Não à toa, o grupo faz parte parte do Conselho Nacional da Amazônia Legal, grupo criado pelo presidente Jair Bolsonaro (sem partido) neste ano e chefiado por Hamilton Mourão. O vice-presidente tenta, desde então, mediar o desgaste da gestão de Ricardo Salles, ministro do Meio Ambiente, considerada radicalizada e com índices recordes de desmatamento entre os biomas brasileiros. Os índices negativos têm pesado no bolso e afastado investidores.
Questionado se Salles e falas como “passer a boiada” mais atrapalham do que ajudam neste objetivo, o presidente-executivo do conselho e CEO da Natura &Co, Roberto Marques, afirma que o posicionamento da empresa sobre os próprios objetivos já está dado.
“A nossa posição é muito clara. De maneira muito transparente, a gente coloca que nosso compromisso daqui para 2030, dentro da nossa visão, é que um dos pilares importantes é a proteção da Amazônia”, diz. “Obviamente, não depende só da Natura &Co. A gente acredita que tem o papel de dialogar com outros atores”, em referência a ONGs, instituições públicas, privadas e universidades.
Segundo ele, o grupo utiliza 38 ingredientes da natureza e atua com 33 comunidades locais na Amazônia, tendo impacto sobre 22 mil pessoas somente na região. A ideia é dobrar os R$ 30 milhões já investidos anualmente nessas comunidades.
Para evitar que árvores de ucuúba fossem derrubadas para a produção de vassouras, vendidas no comércio local, o grupo resolveu pagar o dobro do valor que a comunidade amazônica recebia pelo trabalho. Em vez do corte, passaram a ganhar mais para manter as árvores de pé e extrair apenas as sementes, que têm propriedades hidratantes para a produção de cremes – a Natura tem uma linha de produtos com a semente desde 2015.
No ano passado, só a Natura vendeu 374,4 milhões de unidades de cosméticos no Brasil, responsáveis por uma receita bruta de R$ 8,8 bilhões.
Outra demanda é mapear e certificar toda a linha de produção das quatro empresas no mundo. Especialmente, elementos como o óleo de palma, já que a extração do insumo elevou índices de desmatamento no sudeste asiático e na África. A empresa mantém áreas controladas por pequenas comunidades para a preservação do óleo — e exige reflorestamento da área de onde é extraído.
O objetivo é ampliar para 3 milhões de hectares a área preservada na Amazônia até 2030. Atualmente, são 1,8 milhão de hectares protegidos na região.

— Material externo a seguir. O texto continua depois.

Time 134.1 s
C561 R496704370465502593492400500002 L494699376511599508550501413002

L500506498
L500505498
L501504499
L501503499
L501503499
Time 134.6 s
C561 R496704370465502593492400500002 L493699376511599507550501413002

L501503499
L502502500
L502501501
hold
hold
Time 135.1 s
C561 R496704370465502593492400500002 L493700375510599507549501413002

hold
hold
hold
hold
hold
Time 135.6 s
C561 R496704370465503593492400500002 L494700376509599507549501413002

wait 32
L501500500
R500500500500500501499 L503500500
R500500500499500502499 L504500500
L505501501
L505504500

Devido à concentração de dezenas de hectares, produtos, tecnologia e consumidores, a produção do grupo será usada por um instituto de ciência para elaborar protocolos sobre como diminuir o impacto ambiental. Por exemplo, desenvolver uma métrica unificada para a diminuição da degradação de rios com uso reutilizável da água. O método será aplicado às quatro empresas no mundo e servirá como precedente para outras do ramo.

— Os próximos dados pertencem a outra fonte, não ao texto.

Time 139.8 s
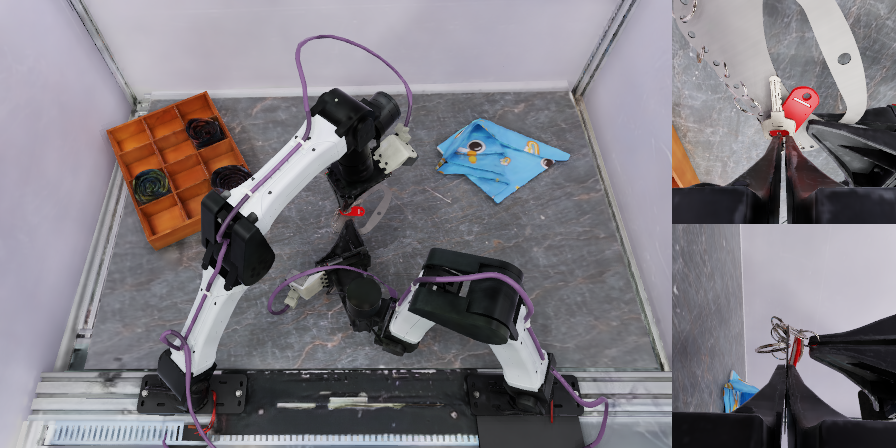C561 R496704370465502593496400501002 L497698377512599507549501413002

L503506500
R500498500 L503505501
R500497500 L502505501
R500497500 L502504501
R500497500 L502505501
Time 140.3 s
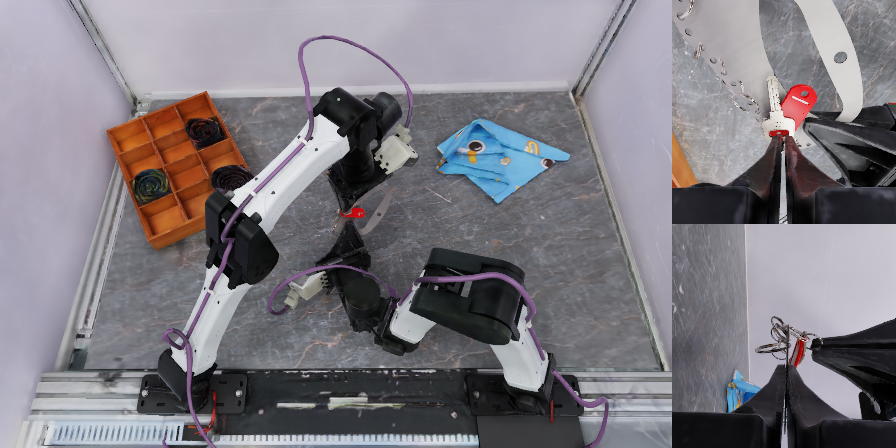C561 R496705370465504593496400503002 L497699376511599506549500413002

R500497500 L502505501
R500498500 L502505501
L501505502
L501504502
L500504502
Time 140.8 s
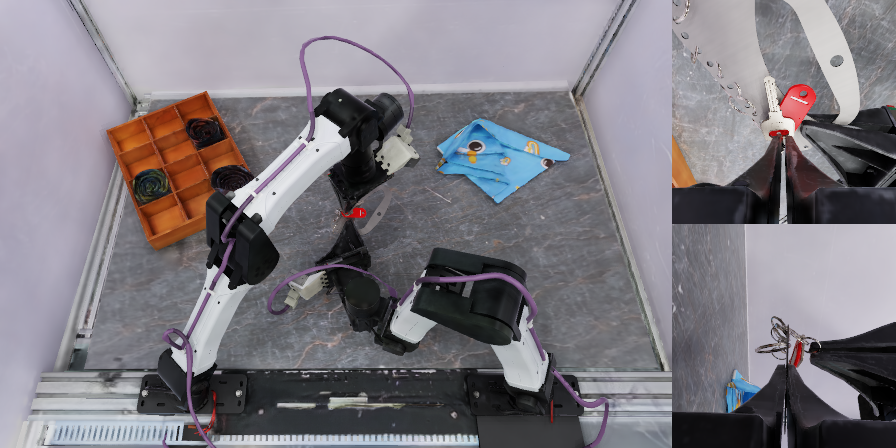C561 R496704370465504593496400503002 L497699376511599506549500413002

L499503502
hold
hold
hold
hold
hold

O plano envolve também as consultoras, aquelas que batem de porta e porta. Junto com o catálogo de produtos, também devem receber guias e instruções sobre todo o processo de extração dos insumos da natureza.

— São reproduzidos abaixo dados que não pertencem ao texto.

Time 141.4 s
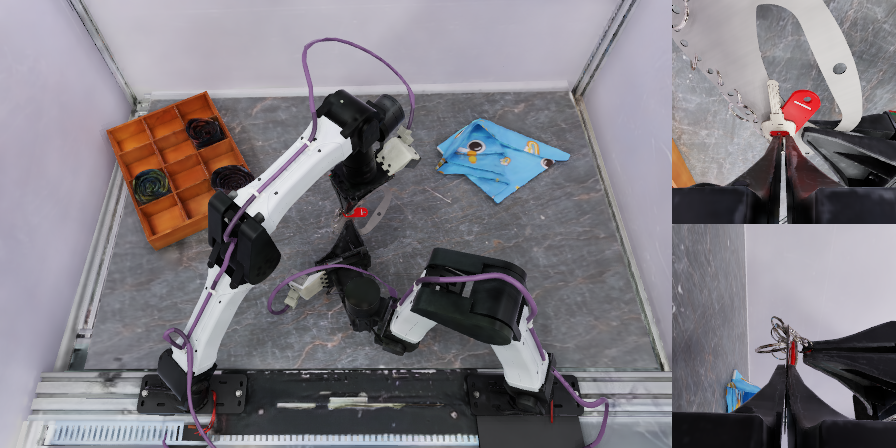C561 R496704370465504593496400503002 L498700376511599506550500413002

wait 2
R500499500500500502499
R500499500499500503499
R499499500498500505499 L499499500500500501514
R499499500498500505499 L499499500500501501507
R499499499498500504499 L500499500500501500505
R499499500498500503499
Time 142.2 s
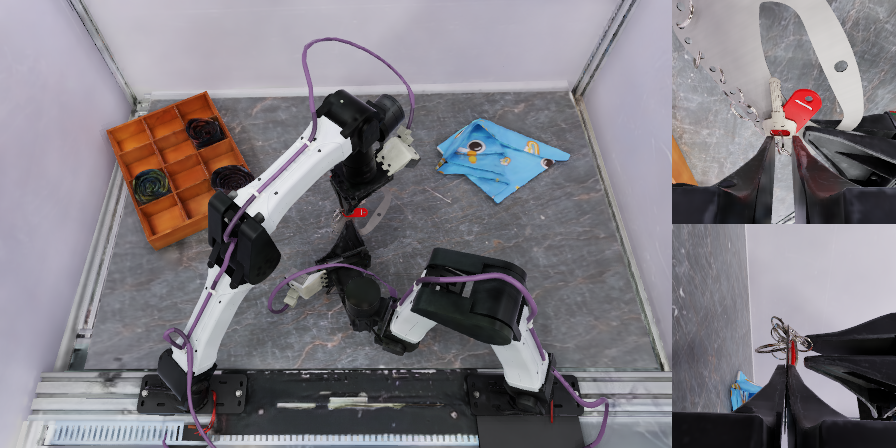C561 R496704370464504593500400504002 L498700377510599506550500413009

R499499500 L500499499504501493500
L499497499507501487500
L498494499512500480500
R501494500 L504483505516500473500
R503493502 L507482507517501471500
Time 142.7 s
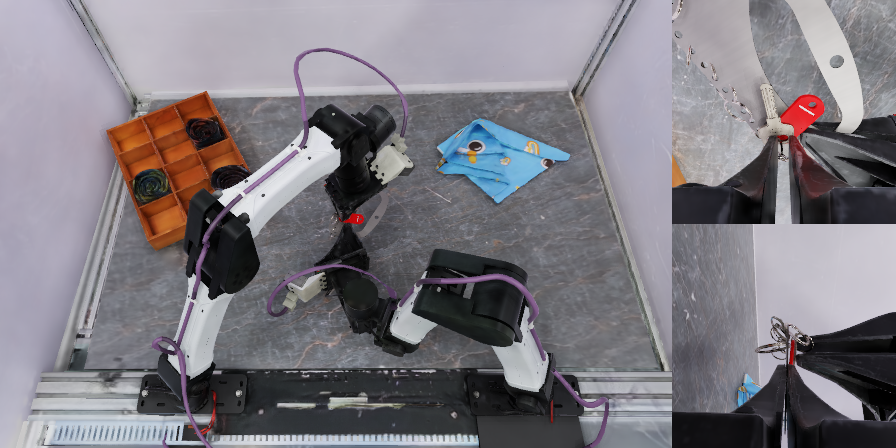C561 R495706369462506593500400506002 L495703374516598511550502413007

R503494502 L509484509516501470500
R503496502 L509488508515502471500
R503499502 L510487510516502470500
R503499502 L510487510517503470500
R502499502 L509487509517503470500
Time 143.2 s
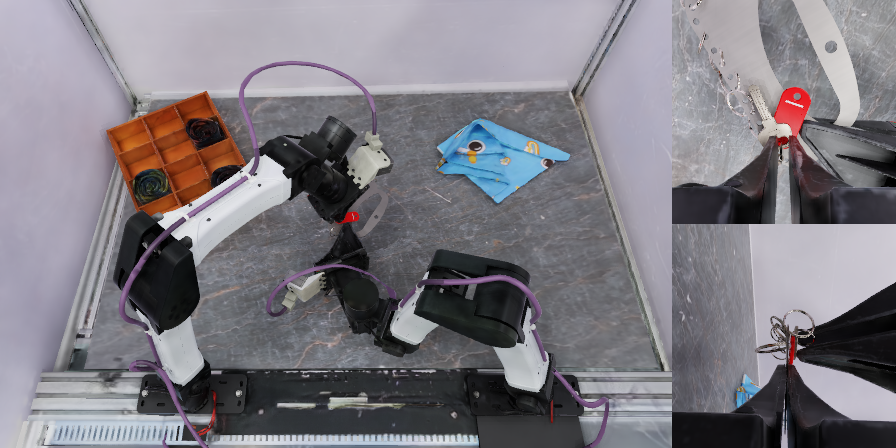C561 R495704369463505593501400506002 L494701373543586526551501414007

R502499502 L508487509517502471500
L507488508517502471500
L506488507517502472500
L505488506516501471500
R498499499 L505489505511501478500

O que tem a ver meio ambiente e inclusão?
Nos últimos anos, executivos engravatados encamparam a bandeira da inclusão como boas e rentáveis práticas de negócios. Para o CEO, a diversidade no quadro de colaboradores também tem a ver com redução do impacto ambiental.
“É uma visão holística que a gente tem de pensar na sustentabilidade, que tem um componente de meio ambiente, mas também um componente social. É muito difícil separar”, diz.
A meta do grupo é ter posições de lideranças com 50% de mulheres, e 30% em diversidade racial, étnica, de identidade de gênero, pobres e pessoas com deficiência no grupo até 2023.
O executivo, responsável por fazer o “namoro” virar casamento entre Natura e Avon, então duas competidoras, afirma que a pandemia gerou um chamamento para empresas públicas e privadas se mexerem e evitarem ainda mais intensificação destas desigualdades.
“Apesar de não discriminar, o vírus tem um impacto maior em populações mais carentes”, diz. “A gente pode reconstruir um mundo mais sustentável do ponto de vista ambiental. Aí, também entra um mundo mais justo, com mais inclusão não só do ponto de vista de gênero, mas racial”, conclui.